La fitta trama di relazioni, sociali e familiari, intrattenute dall’interessato è altresì indicativa di una possibile permeabilità rispetto ad ambienti criminali, tale da determinare il venir meno della fiducia che costituisce il fondamento del rilascio della licenza in materia di armi.
Del resto, non assume rilievo il carattere risalente di alcuni episodi, che, secondo la prospettazione del ricorrente, non potrebbero essere valorizzati dalla Questura in quanto non hanno in precedenza impedito il primo rilascio e il rinnovo del porto d’armi, da ultimo riconosciuto nel settembre 2015.
La prognosi di pericolosità della Questura si basa infatti sulla valutazione globale e sintetica di tutti gli elementi acquisiti e non si presta pertanto ad essere depotenziata isolando i singoli episodi contestati, i quali non assumono rilievo singolarmente, ma nella reciproca interconnessione. Ne discende che gli elementi antecedenti ai precedenti rinnovi non perdono di rilevanza per il solo trascorrere del tempo, in assenza di sopravvenuti elementi oggettivi che esprimano una discontinuità rispetto al passato, atteso che è proprio legandosi agli episodi successivi che tali fatti acquistano un preciso rilievo sintomatico.
In definitiva, alla luce dell’esigenza prioritaria di tutela dei beni dell’ordine e della sicurezza pubblica, le valutazioni dell’amministrazione risultano ragionevoli, proporzionate, non manifestamente incongrue o illogiche, e sono, come tali, insindacabili in sede di legittimità.

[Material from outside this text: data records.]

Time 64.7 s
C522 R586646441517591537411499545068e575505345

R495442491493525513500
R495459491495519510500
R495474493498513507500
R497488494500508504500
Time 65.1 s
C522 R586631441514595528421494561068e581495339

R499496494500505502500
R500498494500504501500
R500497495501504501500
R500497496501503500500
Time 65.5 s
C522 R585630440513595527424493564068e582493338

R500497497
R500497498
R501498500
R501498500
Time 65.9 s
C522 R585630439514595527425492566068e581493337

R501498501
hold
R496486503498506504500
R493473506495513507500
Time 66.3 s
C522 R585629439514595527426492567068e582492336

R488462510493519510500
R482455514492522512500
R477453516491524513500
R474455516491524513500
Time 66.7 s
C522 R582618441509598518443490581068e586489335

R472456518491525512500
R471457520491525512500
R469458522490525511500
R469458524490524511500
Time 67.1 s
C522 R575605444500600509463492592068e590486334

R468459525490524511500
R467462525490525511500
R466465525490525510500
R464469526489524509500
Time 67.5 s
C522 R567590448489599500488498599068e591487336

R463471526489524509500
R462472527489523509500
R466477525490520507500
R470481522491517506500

Deve essere altresì rigettato il terzo motivo di ricorso, con cui il ricorrente ha lamentato la violazione dell’art. 24 della legge 241 del 1990, per avere l’amministrazione, nel consentire l’accesso agli atti amministrativi, oscurato i nominativi dei soggetti controindicati con i quali è stato controllato.

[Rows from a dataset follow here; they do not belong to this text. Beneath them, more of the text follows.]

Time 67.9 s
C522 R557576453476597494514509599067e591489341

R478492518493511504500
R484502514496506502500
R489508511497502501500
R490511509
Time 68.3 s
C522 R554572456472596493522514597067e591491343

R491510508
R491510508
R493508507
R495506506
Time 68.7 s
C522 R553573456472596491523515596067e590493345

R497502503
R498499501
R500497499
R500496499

La tutela avverso le determinazioni o il silenzio in materia di accesso ai documenti amministrativi si esplica infatti attraverso l’esercizio un’azione tipica con petitum ordinatorio, trattata nell’ambito dello speciale rito disciplinato dall’art. 116 cod. proc. amm.
Il ricorrente, tuttavia, non ha attivato lo speciale giudizio di accesso preordinato all’esibizione della documentazione in forma integrale, presentando apposita istanza ai sensi dell'art. 116 cod. proc. amm., ma con l’odierno ricorso, avente carattere meramente impugnatorio, si è limitato a chiedere l’annullamento dei provvedimenti avversati.
La censura pertanto, nella misura in cui mira semplicemente a conseguire la caducazione dei provvedimenti adottati dalla Questura, deducendo la violazione del diritto di difesa, deve essere rigettata.
L’infondatezza dei motivi ricorso comporta il rigetto della domanda di risarcimento del danno, in quanto la sostanziale legittimità del provvedimento impugnato elide il requisito dell’ingiustizia del danno richiesto per l’integrazione dell’illecito.
Sussistendo i presupposti di legge, deve essere disposta in via definitiva l’ammissione del ricorrente al gratuito patrocinio, già provvisoriamente disposta con decreto n. 71 del 30 giugno 2022 della competente Commissione per il patrocinio a spese dello Stato di questo Tribunale.
La natura delle questioni esaminate giustifica la compensazione delle spese di lite.